Crick did not know Rosalind’s family. He did not know they were Jewish — certainly a major element in her feeling that King’s was ‘inherently biased’ against her. In reality, Ellis Franklin never opposed his daughter’s career. There would have been no point. He and his wife did not try to stop her climbing dangerous peaks, moving to France, hitchhiking alone through Israel: Rosalind did what she wanted to do. However, she could see for herself that she was the odd one out in a family of intermarrying cousins and unsalaried wives.
Crick was nearer the mark when telling Anne Sayre in 1970 in a taped interview that Rosalind, as he came to know her through her TMV research, had ‘a good, hard, analytical mind, really first-class’, but that she lacked intuition — ‘Or mistrusted it. Perhaps mistrusted it.’
Rosalind did mistrust intuition, with a wariness for which her Jewishness is as relevant as her gender. In The Cousinhood: The Anglo-Jewish Gentry published in 1971 not long after The Double Helix, its author Chaim Bermant writes:
A Jew often feels compelled to try that much harder than his colleagues; a woman in a man’s world has a similar compulsion. Rosalind perhaps tried too hard on both scores and approached her work with a jealous determination which some of her colleagues found alarming. She seemed to carry a constant air of embattlement about her, and felt that her first-class ability and achievements were not given due recognition.

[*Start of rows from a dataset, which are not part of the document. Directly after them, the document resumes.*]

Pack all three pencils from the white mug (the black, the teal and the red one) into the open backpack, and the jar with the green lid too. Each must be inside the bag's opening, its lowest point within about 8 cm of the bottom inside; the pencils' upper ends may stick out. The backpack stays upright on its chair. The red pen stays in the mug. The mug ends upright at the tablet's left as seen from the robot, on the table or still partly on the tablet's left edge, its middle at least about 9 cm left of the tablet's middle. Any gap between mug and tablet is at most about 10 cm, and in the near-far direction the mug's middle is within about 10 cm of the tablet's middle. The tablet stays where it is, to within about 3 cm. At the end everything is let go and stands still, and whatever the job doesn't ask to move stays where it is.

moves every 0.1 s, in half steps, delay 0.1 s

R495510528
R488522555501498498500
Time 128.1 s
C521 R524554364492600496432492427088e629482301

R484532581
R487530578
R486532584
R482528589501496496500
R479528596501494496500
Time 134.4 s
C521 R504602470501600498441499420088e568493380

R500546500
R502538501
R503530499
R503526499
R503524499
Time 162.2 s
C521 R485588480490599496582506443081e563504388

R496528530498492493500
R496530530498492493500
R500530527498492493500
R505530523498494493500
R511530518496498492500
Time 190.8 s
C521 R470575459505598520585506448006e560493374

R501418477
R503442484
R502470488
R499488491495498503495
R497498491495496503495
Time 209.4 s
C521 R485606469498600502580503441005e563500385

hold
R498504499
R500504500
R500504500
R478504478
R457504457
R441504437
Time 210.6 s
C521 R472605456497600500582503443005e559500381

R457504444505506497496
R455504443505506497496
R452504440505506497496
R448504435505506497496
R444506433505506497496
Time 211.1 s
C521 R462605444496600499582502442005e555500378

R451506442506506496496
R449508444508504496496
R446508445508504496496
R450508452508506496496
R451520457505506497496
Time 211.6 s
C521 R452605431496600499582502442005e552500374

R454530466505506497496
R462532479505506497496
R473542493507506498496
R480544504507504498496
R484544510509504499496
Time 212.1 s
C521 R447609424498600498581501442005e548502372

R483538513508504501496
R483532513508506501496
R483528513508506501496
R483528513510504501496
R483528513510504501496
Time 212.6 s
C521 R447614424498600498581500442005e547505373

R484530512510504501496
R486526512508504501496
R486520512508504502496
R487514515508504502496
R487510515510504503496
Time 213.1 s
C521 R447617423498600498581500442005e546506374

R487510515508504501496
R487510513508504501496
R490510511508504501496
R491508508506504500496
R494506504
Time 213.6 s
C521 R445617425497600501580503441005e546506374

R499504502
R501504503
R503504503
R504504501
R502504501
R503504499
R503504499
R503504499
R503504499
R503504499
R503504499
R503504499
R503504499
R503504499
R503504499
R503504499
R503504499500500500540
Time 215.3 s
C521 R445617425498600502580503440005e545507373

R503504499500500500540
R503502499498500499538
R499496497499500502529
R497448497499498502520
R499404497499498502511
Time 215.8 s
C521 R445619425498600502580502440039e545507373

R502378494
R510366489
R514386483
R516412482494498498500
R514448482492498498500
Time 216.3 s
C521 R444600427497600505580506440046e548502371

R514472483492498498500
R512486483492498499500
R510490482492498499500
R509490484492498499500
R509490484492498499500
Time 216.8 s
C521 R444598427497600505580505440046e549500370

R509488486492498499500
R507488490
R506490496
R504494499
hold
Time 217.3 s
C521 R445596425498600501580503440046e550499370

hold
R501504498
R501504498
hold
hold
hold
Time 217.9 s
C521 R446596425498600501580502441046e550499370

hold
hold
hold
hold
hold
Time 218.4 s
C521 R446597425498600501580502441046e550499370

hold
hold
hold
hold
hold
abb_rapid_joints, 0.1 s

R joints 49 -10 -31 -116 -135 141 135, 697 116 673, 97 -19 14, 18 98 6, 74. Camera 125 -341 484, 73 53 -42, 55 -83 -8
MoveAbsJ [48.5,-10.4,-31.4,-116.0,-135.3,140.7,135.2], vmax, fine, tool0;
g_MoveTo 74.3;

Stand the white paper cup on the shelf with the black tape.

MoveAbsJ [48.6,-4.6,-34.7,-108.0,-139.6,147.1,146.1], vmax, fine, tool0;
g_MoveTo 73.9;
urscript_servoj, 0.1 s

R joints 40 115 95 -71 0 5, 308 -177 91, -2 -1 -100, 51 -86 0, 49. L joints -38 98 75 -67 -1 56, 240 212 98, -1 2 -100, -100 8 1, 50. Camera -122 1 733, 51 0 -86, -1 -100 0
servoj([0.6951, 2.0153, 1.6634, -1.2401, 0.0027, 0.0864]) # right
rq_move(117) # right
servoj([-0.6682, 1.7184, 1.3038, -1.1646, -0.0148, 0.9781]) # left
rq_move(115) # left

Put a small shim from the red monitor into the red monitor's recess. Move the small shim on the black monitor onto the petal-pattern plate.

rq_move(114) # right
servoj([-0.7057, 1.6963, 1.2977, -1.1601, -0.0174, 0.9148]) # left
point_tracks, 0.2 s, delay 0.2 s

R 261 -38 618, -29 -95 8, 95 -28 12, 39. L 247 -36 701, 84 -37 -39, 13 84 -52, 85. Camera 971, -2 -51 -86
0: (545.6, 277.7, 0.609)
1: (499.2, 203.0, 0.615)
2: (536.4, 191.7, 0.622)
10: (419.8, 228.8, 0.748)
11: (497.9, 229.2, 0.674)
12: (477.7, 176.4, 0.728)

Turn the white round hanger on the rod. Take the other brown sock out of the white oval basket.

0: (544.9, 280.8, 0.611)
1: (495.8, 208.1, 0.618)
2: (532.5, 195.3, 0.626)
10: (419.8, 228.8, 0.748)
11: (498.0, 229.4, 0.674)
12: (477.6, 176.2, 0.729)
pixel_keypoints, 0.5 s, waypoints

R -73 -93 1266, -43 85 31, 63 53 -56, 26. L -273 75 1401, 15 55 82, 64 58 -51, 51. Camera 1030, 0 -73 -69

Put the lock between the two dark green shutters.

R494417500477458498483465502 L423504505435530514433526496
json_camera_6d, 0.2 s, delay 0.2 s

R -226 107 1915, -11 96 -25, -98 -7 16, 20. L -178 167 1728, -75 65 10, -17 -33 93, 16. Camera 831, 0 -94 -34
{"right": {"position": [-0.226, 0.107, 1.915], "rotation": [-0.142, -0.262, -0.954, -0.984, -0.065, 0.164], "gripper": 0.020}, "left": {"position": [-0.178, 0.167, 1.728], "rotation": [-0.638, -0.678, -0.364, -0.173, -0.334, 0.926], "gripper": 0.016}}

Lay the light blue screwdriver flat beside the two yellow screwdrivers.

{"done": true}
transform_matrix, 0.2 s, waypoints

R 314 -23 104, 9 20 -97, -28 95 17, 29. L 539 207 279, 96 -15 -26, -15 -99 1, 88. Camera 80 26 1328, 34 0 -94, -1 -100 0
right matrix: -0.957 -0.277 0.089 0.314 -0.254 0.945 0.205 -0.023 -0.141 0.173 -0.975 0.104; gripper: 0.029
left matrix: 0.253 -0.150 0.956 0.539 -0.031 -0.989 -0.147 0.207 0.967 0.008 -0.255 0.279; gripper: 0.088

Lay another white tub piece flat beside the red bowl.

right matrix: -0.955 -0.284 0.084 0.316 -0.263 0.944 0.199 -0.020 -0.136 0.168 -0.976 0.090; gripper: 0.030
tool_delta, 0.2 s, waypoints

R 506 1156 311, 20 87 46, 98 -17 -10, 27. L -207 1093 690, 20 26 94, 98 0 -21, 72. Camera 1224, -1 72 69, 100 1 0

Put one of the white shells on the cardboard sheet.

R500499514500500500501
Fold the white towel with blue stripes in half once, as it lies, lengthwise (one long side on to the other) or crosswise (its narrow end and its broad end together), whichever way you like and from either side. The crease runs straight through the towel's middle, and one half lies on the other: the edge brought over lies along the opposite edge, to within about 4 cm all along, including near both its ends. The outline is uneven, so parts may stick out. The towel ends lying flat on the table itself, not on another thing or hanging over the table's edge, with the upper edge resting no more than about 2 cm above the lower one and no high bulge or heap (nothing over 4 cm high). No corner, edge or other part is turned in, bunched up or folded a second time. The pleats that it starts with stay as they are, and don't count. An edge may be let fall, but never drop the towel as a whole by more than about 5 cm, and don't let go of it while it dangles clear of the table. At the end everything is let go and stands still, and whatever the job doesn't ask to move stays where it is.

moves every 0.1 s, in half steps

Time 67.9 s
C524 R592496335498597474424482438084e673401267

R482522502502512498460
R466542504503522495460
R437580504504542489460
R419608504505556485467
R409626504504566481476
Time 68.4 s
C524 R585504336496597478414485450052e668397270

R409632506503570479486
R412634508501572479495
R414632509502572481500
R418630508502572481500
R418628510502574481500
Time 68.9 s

Blame the victim. The belief that Rosalind brought her fate on herself extends even to her cancer. It is often suggested that careless exposure to radiation was the cause of her disease. However, such anecdotal evidence as there is of her taking exceptional risks is counter-balanced by praise of her extreme caution as a scientist, also by the widely repeated observation that all laboratory staff in the 1950s did things that, in Ken Holmes’s words ‘today would bring down the wrath of the safety inspectorate’.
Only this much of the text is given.